Since taking office in 2000, President Paul Kagame has taken Rwanda by the cuff and driven unprecedented growth, resulting in the country being ranked the third most competitive in Sub-Saharan Africa in this year’s World Economic Forum global competitiveness report. Amongst the President’s pet topics increasing ICT availability across the East African country in a bid to drive the country’s growing economy.

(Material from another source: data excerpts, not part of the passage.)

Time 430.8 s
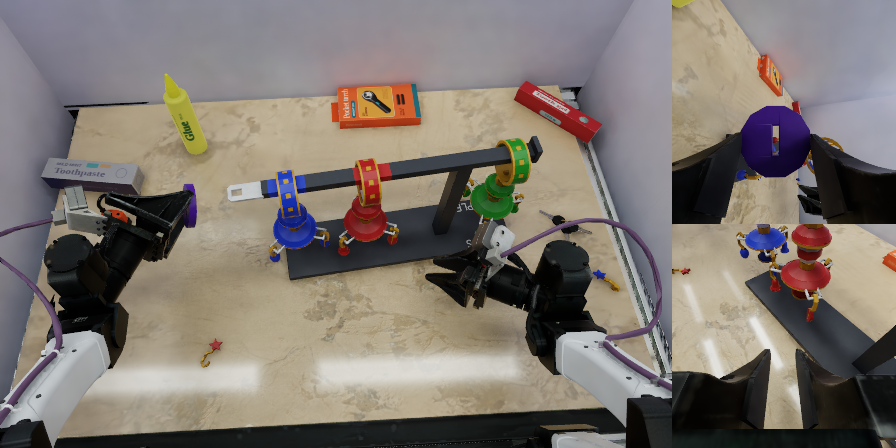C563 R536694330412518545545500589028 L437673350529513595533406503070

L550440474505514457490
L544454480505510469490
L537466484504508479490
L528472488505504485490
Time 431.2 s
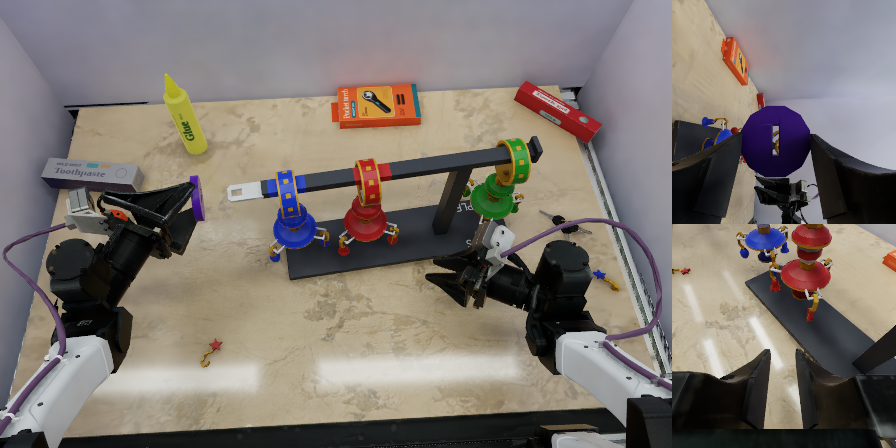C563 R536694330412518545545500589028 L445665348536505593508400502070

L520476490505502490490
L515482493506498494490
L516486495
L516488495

Kagame launched Rwanda’s Vision 2020 in July of 2000, putting efforts to ensure access to technology and in particular high-speed Internet at its heart. His government has recognized ICT as a “cross-cutting” theme in the development of the country’s economy and society and, since winning the country’s first ever democratic elections in 2003, Kagame has overseen a programme of technological development which he sees as crucial to driving the country’s economic growth.
Building infrastructure
After a landslide win in the presidential elections of 2010 – Kagame taking 93 per cent of votes to enter into a second term of government – the government set forth a Strategic Investment Programme (SIP) laying down key areas for development over the next ten years.
The second key area was the construction of relevant ICT infrastructures, with a view to ensuring total high-speed Internet coverage across the country – including rural areas.
Between 2009 and 2011 the government invested US$95 million in a project to lay over 2,300 kilometres of fibre optic cables across the country, linking the country’s network to the undersea network cables running along the East African coast, in furtherance of the promise to expand broadband services and improve the e-commerce capacity of the country.
ICT for Education
ICT as a driver of education is key to Kagame’s strategy. In a country with 42 per cent unemployment or underemployment amongst the youth and 44.9 per cent of the population living under the poverty line, the President has placed a particular emphasis on the importance of equipping the youth with basic ICT skills with a view to diminishing the high unemployment levels. Rwanda now has one of the highest rates of poverty reduction in the world, displaying a 2.4 per cent drop in poverty each year.
The government has launched many initiatives linking the learning of ICT skills to the government’s free basic education for all children commitment. Under Vision 2020, Kagame promises internet access for all secondary schools by the 2020 deadline, and for the majority of primary schools.
The government has – in conjunction with the One Laptop Per Child programme pledged to ensure 500,000 laptops reach primary schools across the country within the next five years.
Following a 2010 National Higher Education Council survey of recent Rwandan university graduates, it was revealed that only 9 per cent of graduates had taken ICT-related courses, contributing to low-levels of candidates with the necessary skill sets to fuel development in the ICT sector.
This has prompted redoubled efforts by the government to ensure equal access to ICT learning for all children in education; and came hand-in-hand with the government deciding to raise compulsory free education to 12 years as opposed to 9.
Recognition
Kagame has won countless international awards for his work in leading Rwanda in a constructive and democratic fashion, including numerous prestigious awards from the global ICT sector. Such awards include the World Technology Award (for Policy) by the World Technology Network (2009), the ICT Africa Award (for 2006 and 2007), and the Innovation for Peace Award by the World Summit on Innovation and Enterprise (2008) to name but a few.
Information from HumanIPO has been used in this article.